Avocado toast may be all the rave, but my preference lately is Savory Fig Ricotta Toast made with whipped ricotta, arugula, Italian salami, and dried California black mission figs. I was inspired to create this recipe using black mission figs after trying a similar toast with fig jam at a trendy Nashville restaurant. My ricotta toast breakfast has so many layers of flavor. The subtleness of the protein-packed cheese is complimented with the nuttiness of arugula, saltiness from salami, sweetness from figs and a drizzle of honey, and a little heat from freshly ground cracked black pepper. Married together, this simple recipe of figs on toast is outstanding!
Every time we visit our daughter in Nashville, she likes to introduce us to a trendy, new restaurant. A few weeks ago, we enjoyed breakfast at Milk & Honey. Located in the Gulch, Milk & Honey specializes in homemade gelato, coffee drinks, sweets, and pastries, as well as many delicious breakfast and lunch items. I chose to try the Fig & Ricotta Toast and was immediately hooked on the combination!
So, when I had the opportunity to create my own toast recipe at The Foodie Bootcamp (a blogging conference in Salt Lake City), I knew I had to incorporate both ricotta and figs! For two solid days I was fortunate to be coached by some of the best bloggers and photographers in the business and was able to experiment with new ingredients supplied by the conference brand sponsors.

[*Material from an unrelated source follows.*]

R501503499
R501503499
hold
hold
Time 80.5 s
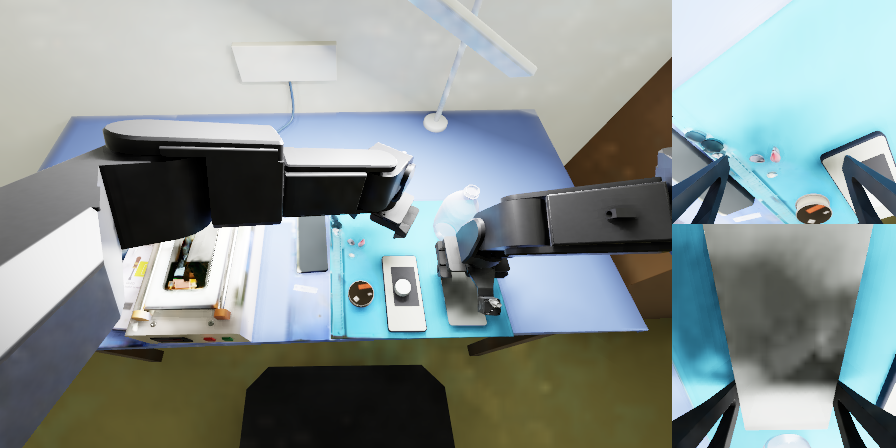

How to make whipped ricotta:
Some whole-milk ricotta cheese can be a little thick coming out of the carton and isn’t optimal for spreading. Follow these steps to make a more spreadable whipped ricotta:
- Add a small amount of lemon juice and extra virgin olive oil to whole-milk ricotta (see full recipe below).
- Mix together to combine and to incorporate air into the mixture, making it a bit fluffy. You can do this in a blender or with a hand mixer, or simply with a whisk.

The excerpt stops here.